A banking industry association might dismiss this as “an exceedingly tiny fragment” of the industry, but it is large almost any way you look at it. More than 1 out of 200 U.S. banking customers took part in some way. That makes Bank Transfer Day larger than all but a few banks. Large banks regularly spend billions of dollars in advertising and marketing trying to move market segments smaller than this.

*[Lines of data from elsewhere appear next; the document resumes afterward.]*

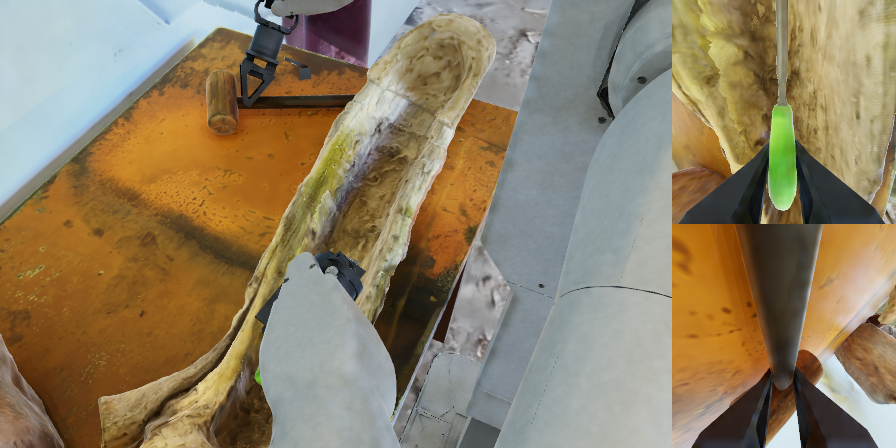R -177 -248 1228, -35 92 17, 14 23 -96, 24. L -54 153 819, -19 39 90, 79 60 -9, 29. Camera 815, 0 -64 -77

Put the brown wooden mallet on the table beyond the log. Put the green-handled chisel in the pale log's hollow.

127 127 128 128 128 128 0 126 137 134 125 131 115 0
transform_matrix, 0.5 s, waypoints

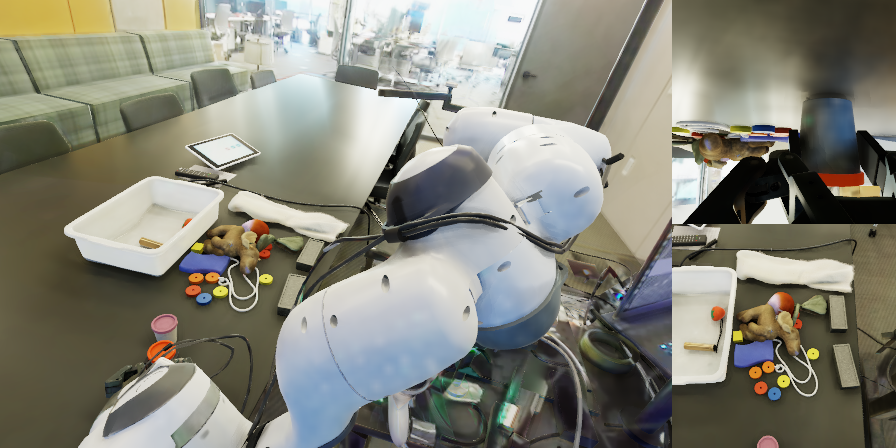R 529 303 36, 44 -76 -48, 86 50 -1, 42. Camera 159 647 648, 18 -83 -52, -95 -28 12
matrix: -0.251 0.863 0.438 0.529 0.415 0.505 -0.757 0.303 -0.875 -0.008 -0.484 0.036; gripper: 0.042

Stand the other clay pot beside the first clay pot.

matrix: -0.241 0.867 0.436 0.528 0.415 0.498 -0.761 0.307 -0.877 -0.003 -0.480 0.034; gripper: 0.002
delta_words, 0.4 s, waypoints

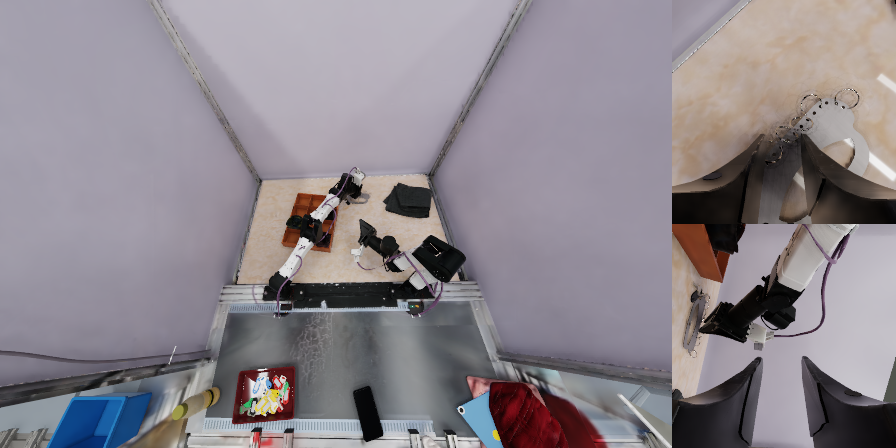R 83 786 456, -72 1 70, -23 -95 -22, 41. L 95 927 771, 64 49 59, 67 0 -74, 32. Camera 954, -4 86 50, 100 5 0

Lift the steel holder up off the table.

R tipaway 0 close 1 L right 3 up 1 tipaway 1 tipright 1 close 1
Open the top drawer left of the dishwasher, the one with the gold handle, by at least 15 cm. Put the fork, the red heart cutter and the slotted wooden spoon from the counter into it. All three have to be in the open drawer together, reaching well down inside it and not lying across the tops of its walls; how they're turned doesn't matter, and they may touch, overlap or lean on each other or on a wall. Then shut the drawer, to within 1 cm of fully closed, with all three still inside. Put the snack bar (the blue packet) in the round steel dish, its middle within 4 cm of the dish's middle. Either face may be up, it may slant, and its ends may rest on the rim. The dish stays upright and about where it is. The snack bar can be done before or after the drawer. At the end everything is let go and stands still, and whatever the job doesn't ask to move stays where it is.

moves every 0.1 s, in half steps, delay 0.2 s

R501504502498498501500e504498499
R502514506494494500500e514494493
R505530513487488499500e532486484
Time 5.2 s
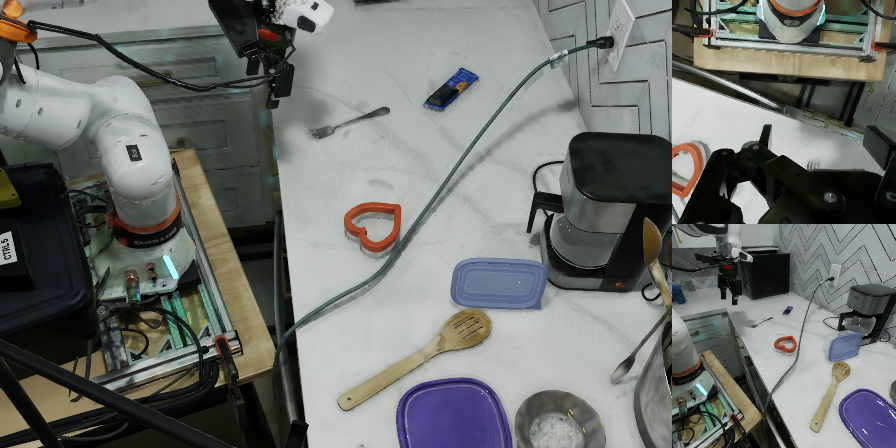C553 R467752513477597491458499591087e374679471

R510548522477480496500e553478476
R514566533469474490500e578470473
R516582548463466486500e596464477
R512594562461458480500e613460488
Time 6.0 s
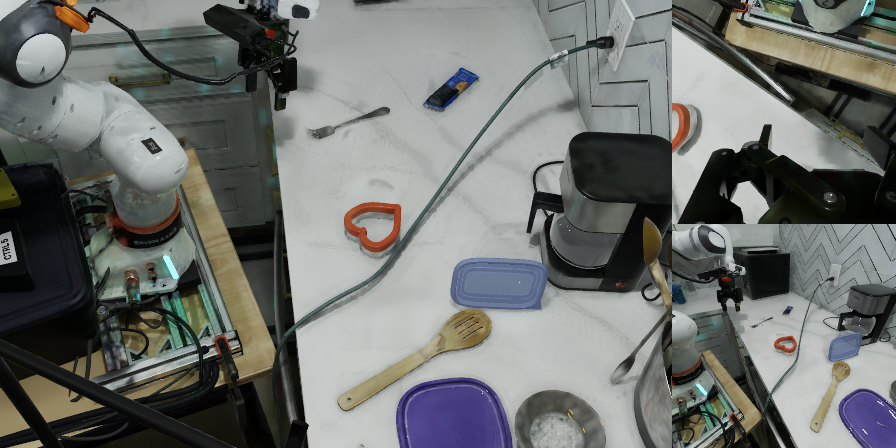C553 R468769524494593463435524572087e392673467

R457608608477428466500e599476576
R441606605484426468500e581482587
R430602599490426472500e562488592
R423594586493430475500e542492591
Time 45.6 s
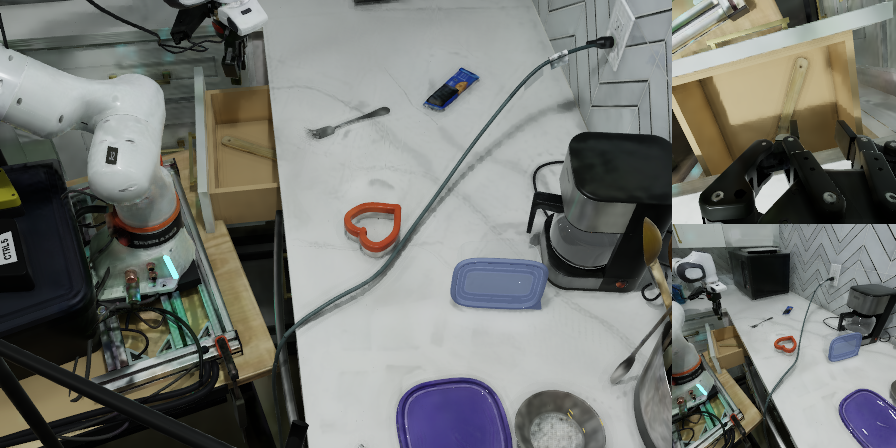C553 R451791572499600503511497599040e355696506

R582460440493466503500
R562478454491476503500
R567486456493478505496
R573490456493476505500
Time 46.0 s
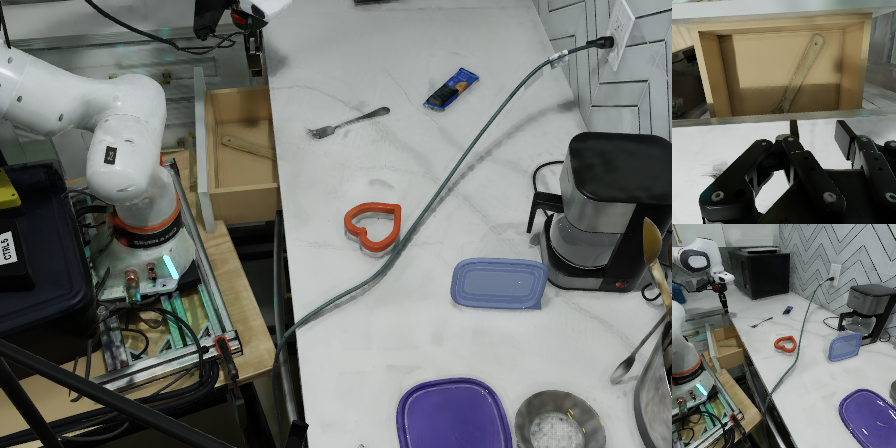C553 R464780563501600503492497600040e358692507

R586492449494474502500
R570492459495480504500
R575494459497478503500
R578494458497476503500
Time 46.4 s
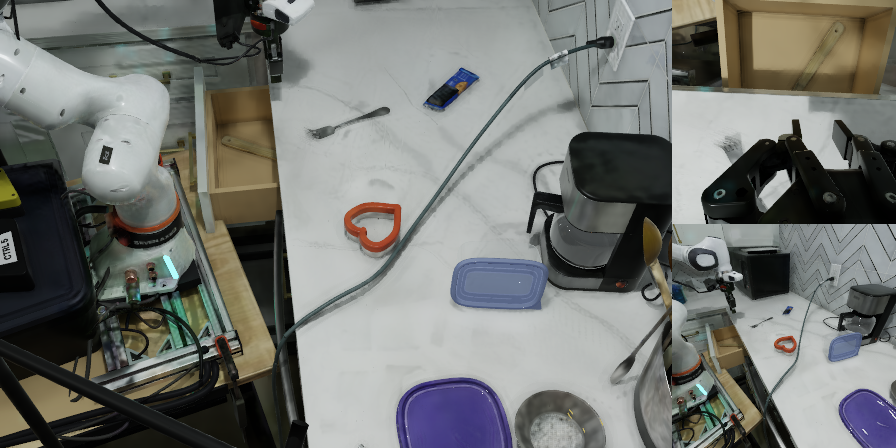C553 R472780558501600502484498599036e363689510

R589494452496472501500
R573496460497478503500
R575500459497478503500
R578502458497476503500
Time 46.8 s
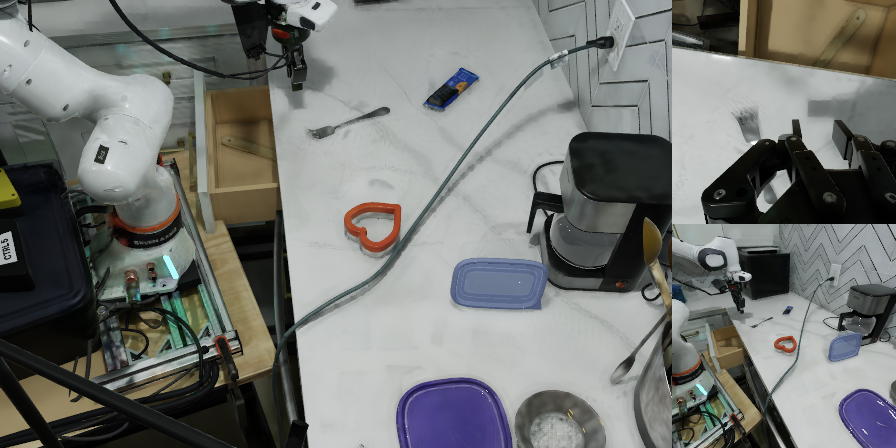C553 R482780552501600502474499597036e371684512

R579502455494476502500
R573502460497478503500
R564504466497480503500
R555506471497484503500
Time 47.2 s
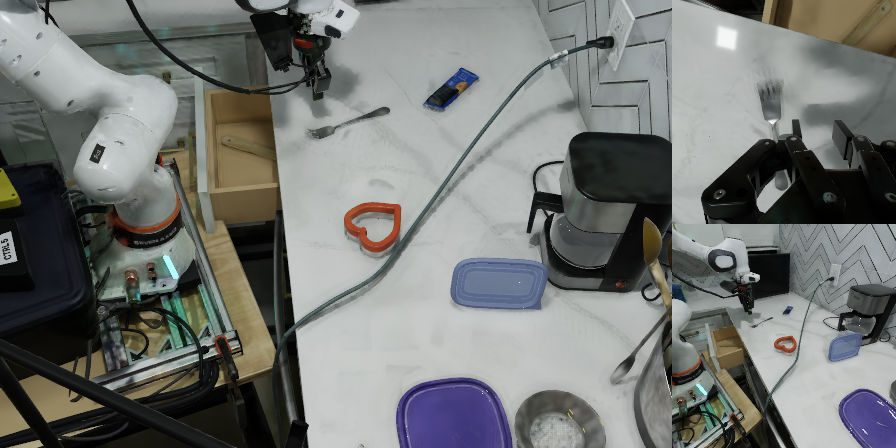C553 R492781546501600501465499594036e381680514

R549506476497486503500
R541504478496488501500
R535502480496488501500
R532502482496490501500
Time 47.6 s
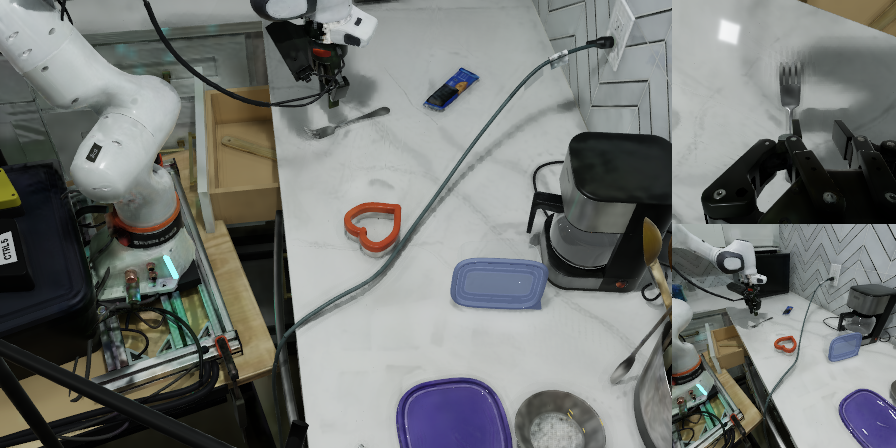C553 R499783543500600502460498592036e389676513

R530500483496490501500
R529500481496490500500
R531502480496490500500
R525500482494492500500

More importantly, the movement put bank executives on notice. Bank of America acknowledged it had taken a hit when it reported its earnings, but whether they acknowledge it or not, all the large banks lost more than the usual number of customers. As a result, banks are starting to ask, “What will our customers think?” It’s a question that, for years, they hadn’t had to entertain.

Sunday, January 29, 2012

Incremental Advances in Musical Equipment

The new musical equipment at the two major trade shows this month may not have shown any breakthroughs, but the incremental improvements are ones that matter. We’ve seen guitar-shaped performance keyboards before, but this one has a USB interface, so that it can plug directly into a computer. Digital pianos and accordions aren’t new, but the new ones are lighter and less expensive than ever before. Auto-tune isn’t new, but built into a guitar — that’s new. As for drum synthesizers, the latest one isn’t based on samples, and won’t end up sounding like too much of the same tones after a while.

The new thing in guitar stomp boxes was one that is non-dedicated. Plug it in to an online store and you can program it to become any kind of stomp-box effect. These examples from the world of musical equipment show that it doesn’t take an unexpected innovation to change the way people work. Obvious combinations of well-known technology can have that effect too.